Effect of γ-Irradiation on DNA Repair and Replication
Pf. DNA-3-methyladenine glycosylase (PF3D7_1467100), an enzyme that initiates base excision repair, decreases in expression by -2.1 fold on day 3 post-infection and Pf. DNA mismatch repair protein MSH2p (PF3D7_1427500) increases in expression by 4.6 fold on day 6 post-infection in response to γ-irradiation (Table 1). Furthermore, PF3D7_1202100.2, which encodes a protein that contains the recently identified autoproteolytic SRAP domain with a key role in nucleotide excision repair [27], was found to be 6.4 fold elevated in expression on day 3 post-infection. In addition, the P. falciparum ortholog of Sen1, the central helicase subunit coordinating DNA replication with transcription and preventing errors that occur when replication forks encounter transcribed regions, is 15.3 fold overexpressed on day 6. Pf. DNA replication licensing factor (MCM6) (PF3D7_1355100) is also transcriptionally altered by -2.6 fold on day 3 post-infection in γ-irradiated treated versus untreated sporozoites. The MCM6 protein is a subunit of the prereplication helicase complex and is critical for DNA replication. Therefore, it is conceivable that down-regulation of Pf. MCM6 contributes to the growth attenuation induced by γ-irradiation of sporozoites.
Effect of γ-Irradiation on Parasite Chromatin
Three histone-modifying enzymes were found to be upregulated upon γ-irradiation.
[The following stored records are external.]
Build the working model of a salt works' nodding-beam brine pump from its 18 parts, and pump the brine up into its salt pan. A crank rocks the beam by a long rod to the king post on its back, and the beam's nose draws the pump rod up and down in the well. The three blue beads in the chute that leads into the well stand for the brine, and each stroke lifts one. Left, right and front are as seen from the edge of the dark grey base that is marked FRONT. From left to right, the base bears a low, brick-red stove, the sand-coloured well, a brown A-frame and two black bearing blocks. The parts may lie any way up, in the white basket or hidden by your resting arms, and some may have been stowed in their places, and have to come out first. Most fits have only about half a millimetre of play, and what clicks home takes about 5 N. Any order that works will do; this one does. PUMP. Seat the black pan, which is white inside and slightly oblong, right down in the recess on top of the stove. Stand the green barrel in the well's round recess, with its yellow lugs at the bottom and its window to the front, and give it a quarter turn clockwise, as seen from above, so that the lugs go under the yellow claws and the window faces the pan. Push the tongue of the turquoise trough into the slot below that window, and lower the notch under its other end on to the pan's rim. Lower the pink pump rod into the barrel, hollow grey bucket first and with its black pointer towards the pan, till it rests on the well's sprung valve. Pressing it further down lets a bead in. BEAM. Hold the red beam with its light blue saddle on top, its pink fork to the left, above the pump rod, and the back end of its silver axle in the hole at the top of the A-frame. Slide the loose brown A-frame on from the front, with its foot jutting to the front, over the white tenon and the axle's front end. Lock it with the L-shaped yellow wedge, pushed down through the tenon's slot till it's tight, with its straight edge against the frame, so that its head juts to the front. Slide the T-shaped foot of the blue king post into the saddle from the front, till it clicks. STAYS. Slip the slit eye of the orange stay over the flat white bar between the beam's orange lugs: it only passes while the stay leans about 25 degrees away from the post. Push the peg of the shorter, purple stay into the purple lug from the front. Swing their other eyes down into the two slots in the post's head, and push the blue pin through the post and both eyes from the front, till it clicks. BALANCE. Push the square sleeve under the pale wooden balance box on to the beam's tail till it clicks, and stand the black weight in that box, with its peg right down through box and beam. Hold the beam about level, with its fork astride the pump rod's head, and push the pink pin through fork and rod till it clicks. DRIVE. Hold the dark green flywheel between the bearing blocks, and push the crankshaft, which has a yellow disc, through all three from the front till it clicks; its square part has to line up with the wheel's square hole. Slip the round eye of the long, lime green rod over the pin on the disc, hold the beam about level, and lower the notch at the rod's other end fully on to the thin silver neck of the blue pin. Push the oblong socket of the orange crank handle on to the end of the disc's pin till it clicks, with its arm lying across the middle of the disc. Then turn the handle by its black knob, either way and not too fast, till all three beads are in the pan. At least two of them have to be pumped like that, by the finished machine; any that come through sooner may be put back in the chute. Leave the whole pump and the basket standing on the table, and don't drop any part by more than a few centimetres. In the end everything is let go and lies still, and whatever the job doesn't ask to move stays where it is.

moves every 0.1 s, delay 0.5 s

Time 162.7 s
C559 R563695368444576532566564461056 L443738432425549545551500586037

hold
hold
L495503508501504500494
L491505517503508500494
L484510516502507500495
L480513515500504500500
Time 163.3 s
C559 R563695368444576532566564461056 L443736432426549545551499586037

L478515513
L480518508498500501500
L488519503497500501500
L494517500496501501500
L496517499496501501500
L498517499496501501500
Of these, two (PF3D7_0416400: a HAT1-like acetyltransferase and PF3D7_1472200: PfHda1; a histone deacetylase) catalyze opposite reactions suggesting that there is probably an editing of the histone acetylation marks upon irradiation. The third histone modifying enzyme, PF3D7_0629700 (PfSET1), is a SET domain histone methyltransferase with methylated histone binding PHD fingers and an acetylated histone binding bromodomain. This enzyme is a member of the Trithorax family of SET domains and is proposed to function as a H3K4 methylase, which generates chromatin marks that are conducive to the transcriptional activation of previously silent genes, including surface antigens.
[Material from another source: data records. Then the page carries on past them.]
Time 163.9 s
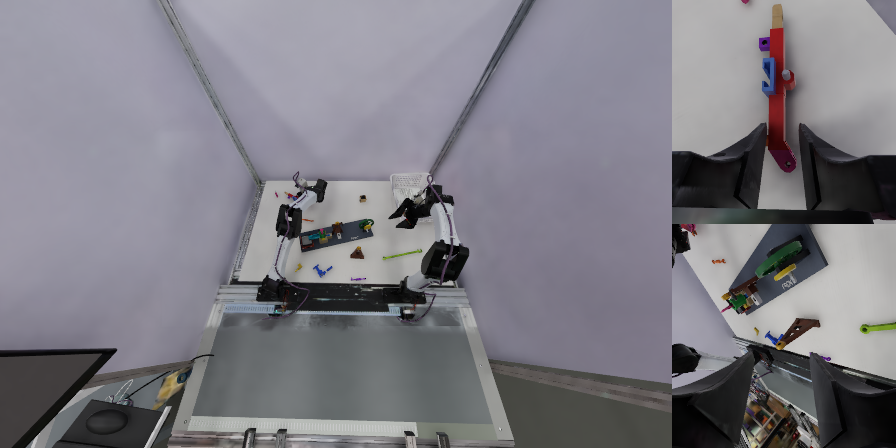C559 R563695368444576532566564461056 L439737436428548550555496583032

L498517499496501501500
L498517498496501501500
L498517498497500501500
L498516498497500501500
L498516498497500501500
PF3D7_1006200 (Pf. Alba3) is upregulated by 7.19 ± 1.74 fold on day 3 post-invasion of hepatocytes in response to irradiation. Previous studies in the intraerythrocytic development of the parasite have shown that Pf. Alba3 binds to telomeric, subtelomeric, and var gene promoter regions of the chromosome and the DNA binding affinity of Pf. Alba3 is increased by deacetylation by Pf. Sir2A [28]. Furthermore, Pf. Alba3 has also been shown to be a component of a multiprotein complex engaged in the storage of translationally silent mRNAs that is critical for zygote to ookinete transformation [29]. Similarly, it is a component of Trypanosoma brucei RNA granules associated with starvation stress and trypanosome differentiation [30] [31]. Specifically, Subota et al demonstrated that overexpression of Alba3 perturbs differentiation of T. brucei from the midgut to the proventricular stage in the tsetse fly. This result leads us to speculate that γ-irradiation induced upregulation of Pf. Alba3 may similarly impair differentiation of the attenuated liver stage parasite into blood form merozoites by acting either at the level of chromatin or by binding cytosolic mRNA.
Transcription and RNA-Processing
Four basal transcription factors were found to be upregulated in either the day 3 or 6 post-infection samples. One of these is the DNA-directed RNA polymerase III, subunit C (PF3D7_1421400), which is responsible for transcribing tRNA and 5S RNA molecules essential for translation [32], and is upregulated on day 6 in response to γ-irradiation.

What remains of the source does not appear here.